San Lorenzo General Store uses a periodic inventory system and the retail inventory method to estimate ending inventory and cost of goods sold. The following data are available for the month of October:
Cost | Retail | |
Beginning inventory | $ 38,000 | $ 53,000 |
Net purchases | 13,270 | 31,900 |
Net markups | 1,500 | |
Net markdowns | 950 | |
Net sales | 35,000 |
Required:
Complete the table below to estimate the average cost of ending inventory and cost of goods sold for October using the information provided.

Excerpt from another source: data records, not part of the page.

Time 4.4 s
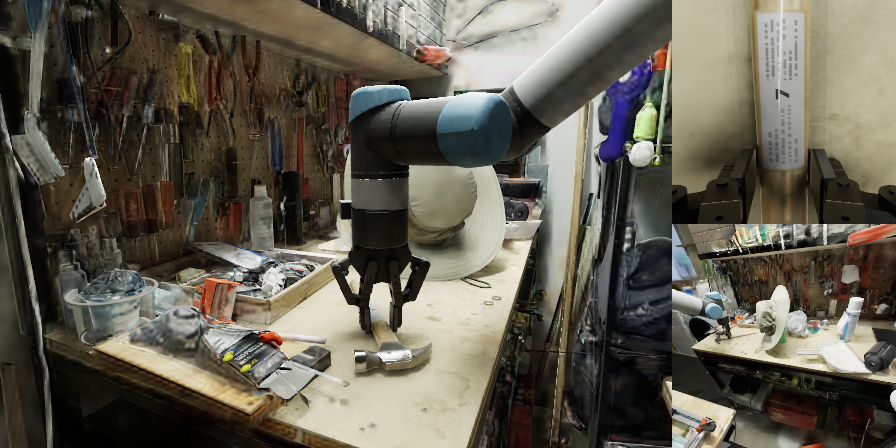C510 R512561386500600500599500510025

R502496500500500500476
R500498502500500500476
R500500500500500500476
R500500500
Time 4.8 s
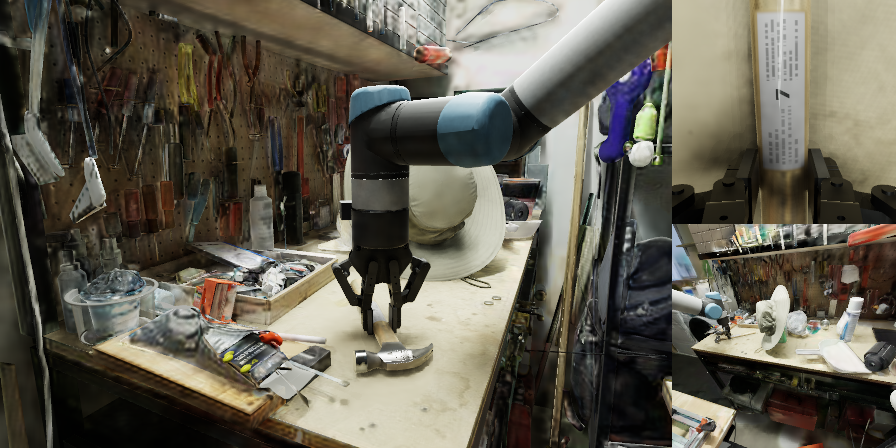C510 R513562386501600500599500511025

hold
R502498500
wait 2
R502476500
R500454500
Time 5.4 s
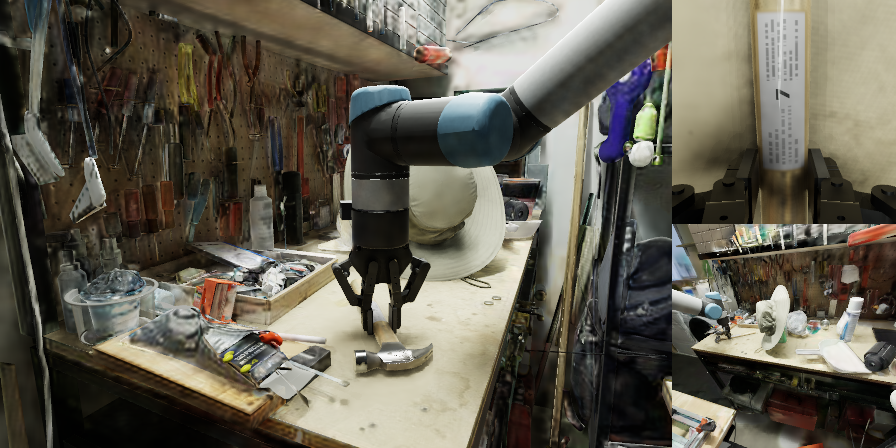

Note: Round ratio calculation to 2 decimal places (i.e., 0.1234 should be entered as 12.34%.). Enter amounts to be deducted with a minus sign.
On January 1, 2024, the Brunswick Hat Company adopted the dollar-value LIFO retail method. The following data are available for 2024:
Cost | Retail | |
Beginning inventory | $ 80,620 | $ 139,000 |
Net purchases | 125,000 | 254,000 |
Net markups | 9,000 | |
Net markdowns | 13,000 | |
Net sales | 221,000 | |
Retail price index, 12/31/2024 | 1.05 |
Required:
Calculate the estimated ending inventory and cost of goods sold for 2024 using the information provided.
Note: Do not round intermediate calculations.
Home Stop sells two product categories, furniture and accessories. Information pertaining to its year-end inventory is as follows:
Inventory, by Product Category | Quantity | Per Unit Cost | Market |
Furniture: | |||
Chairs | 80 | $ 45 | $ 51 |
Desks | 60 | 93 | 78 |
Tables | 20 | 104 | 112 |
Accessories: | |||
Rugs | 30 | 80 | 68 |
Lamps | 40 | 42 | 38 |
Required:
- Determine the carrying value of inventory at year-end, assuming the lower of cost or market (LCM) rule is applied to (a) individual products, (b) product categories, and (c) total inventory.
- Assuming inventory write-downs are common for Home Stop, record any necessary year-end adjusting entry for each of the LCM applications in requirement 1.